Understanding consumption requires looking at the systems by which goods and services are provided – not just how they are produced but the historically evolved structures, power relations and cultures within which they are located. The Systems of Provision approach provides an interdisciplinary framework for unpacking these complex issues.

This book provides a comprehensive account of the Systems of Provision approach, setting out core concepts and theoretical origins alongside numerous case studies.

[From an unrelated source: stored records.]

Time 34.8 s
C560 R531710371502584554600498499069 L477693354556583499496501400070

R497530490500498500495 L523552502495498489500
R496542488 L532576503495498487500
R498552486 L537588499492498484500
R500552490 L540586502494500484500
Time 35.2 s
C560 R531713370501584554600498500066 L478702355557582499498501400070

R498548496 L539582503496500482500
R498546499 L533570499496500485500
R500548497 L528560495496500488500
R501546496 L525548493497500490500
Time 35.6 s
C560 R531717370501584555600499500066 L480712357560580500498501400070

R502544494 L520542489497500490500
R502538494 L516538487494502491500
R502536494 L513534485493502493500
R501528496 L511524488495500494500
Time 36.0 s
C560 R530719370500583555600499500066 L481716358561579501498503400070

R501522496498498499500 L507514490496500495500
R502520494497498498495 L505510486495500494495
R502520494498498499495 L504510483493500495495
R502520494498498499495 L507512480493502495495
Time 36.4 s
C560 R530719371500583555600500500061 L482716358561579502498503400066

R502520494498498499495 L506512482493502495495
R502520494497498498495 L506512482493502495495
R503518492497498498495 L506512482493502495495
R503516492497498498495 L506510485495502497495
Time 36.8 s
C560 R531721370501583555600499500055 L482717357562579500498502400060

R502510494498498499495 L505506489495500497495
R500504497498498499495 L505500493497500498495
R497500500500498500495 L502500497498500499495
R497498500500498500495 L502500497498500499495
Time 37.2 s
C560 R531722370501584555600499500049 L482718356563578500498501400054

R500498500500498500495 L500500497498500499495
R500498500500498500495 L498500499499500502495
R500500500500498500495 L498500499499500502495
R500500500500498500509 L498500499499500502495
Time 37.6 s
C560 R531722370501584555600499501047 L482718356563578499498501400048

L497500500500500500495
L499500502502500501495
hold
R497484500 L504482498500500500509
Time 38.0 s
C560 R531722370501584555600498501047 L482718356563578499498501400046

The book combines fresh understandings of everyday consumption using examples from food, housing, and water, with implications for society’s major challenges, including inequality, climate change, and prospects for capitalism.

Readers do not require prior knowledge across the subject matter covered but the text remains significant for accomplished researchers and policymakers, especially those interested in the messy real world realities underpinning who gets what, how, and why across public and private provision in global, national, and historical contexts.


Reviews

“Bayliss and Fine’s book on the theory and application of the “systems of provision” approach is a social science tour-de-force, reconnecting production and consumption well beyond the over simplistic supply and demand of neoclassical economics. In our time of climate crisis, the insights arising from systems of provision are not just illuminating: they may prove crucial to spur the necessary transformation of our economies.” (Julia Steinberger, Professor of Political Ecology, University of Leeds)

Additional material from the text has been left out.